The present study, therefore, has several advantages over previous ones. It directly compared costs between breast cancer cases and a matched control group, allowing a determination of disease-attributable cost. It also presented first-year cost rather than lifetime cost. Annual costs are important for comparing breast cancer economic burden to that of other diseases. In contrast, lifetime costs support comparisons between different breast cancer treatment protocols. They also indicate classes of patients needing improved therapeutic interventions. Additionally, the present study population could have more patients with longer follow-up data than others because MarketScan data collect patient records as long as they stay with an employer, regardless of switches in health plans.

A limitation of the study is that it included only women with private employer-based health insurance. There were no women in the study with individual health plans, government employee insurance, non-supplemental Medicare, or Medicaid, so the present sample was not representative of the entire US breast cancer population. Second, important covariates were missing from the MarketScan data. These include race/ethnicity, education, income, and stage of disease. Such uncontrolled covariates may have confounded the findings reported here. In particular, there is considerable variation in breast cancer stage among recently diagnosed patients, and this difference may affect costs. Future research is needed to understand the impact of disease stage on cost in recently diagnosed patients. Third, the 6-month baseline period may not be long enough to ensure that patients are truly newly diagnosed. Due to the nature of the disease, however, most patients with pre-existing breast cancer would have presented a breast cancer-related claim during the 6 months before the index date. Finally, future research is needed to examine the detailed health utilization after the index diagnosis; for example, the utilization components of the identified expensive outpatient cost.

Conclusions

Results of our study show that the first-year incremental healthcare cost associated with breast cancer diagnoses are roughly $40,000 per patient, with most of the added cost incurred in outpatient settings. This study was conducted within a privately-insured population. Generalization of the findings should take precautions also because of the lack of information on breast cancer stage and sub-type. Further expansion of this study population and a better knowledge of its characteristics would refine the present findings and make them more applicable to the general US population.

Transparency

Declaration of funding

This study was supported by Sanofi-Aventis U.S. Both authors participated in the study design, data collection, interpretation, and writing of the manuscript.

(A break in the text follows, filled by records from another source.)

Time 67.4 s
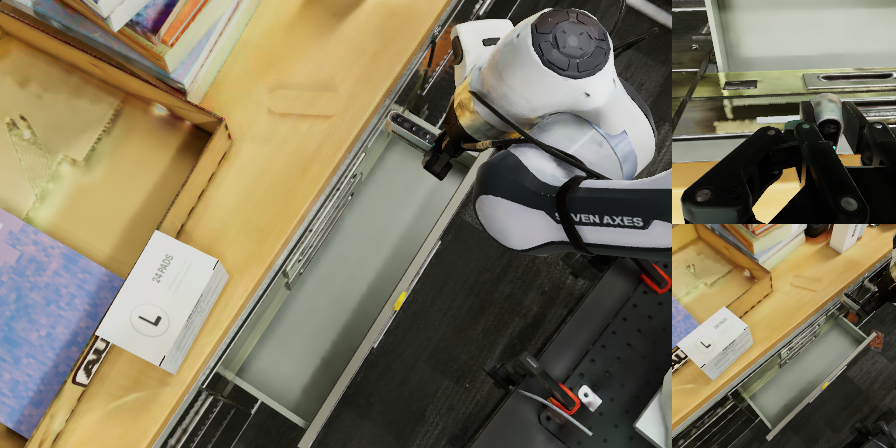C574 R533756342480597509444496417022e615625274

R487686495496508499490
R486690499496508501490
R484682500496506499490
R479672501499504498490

Declaration of financial/other relationships

A.Z.F. received sponsorship from Sanofi-Aventis; M.J. is an employee of Sanofi-Aventis U.S.

Acknowledgments

Editorial support was provided by David Pechar, PhD, at Phase Five Communications Inc. and funded by Sanofi-Aventis U.S.

This study was previously presented at the Annual Meeting of the American Society of Clinical Oncology (ASCO) in Chicago, IL, June 4–8, 2010.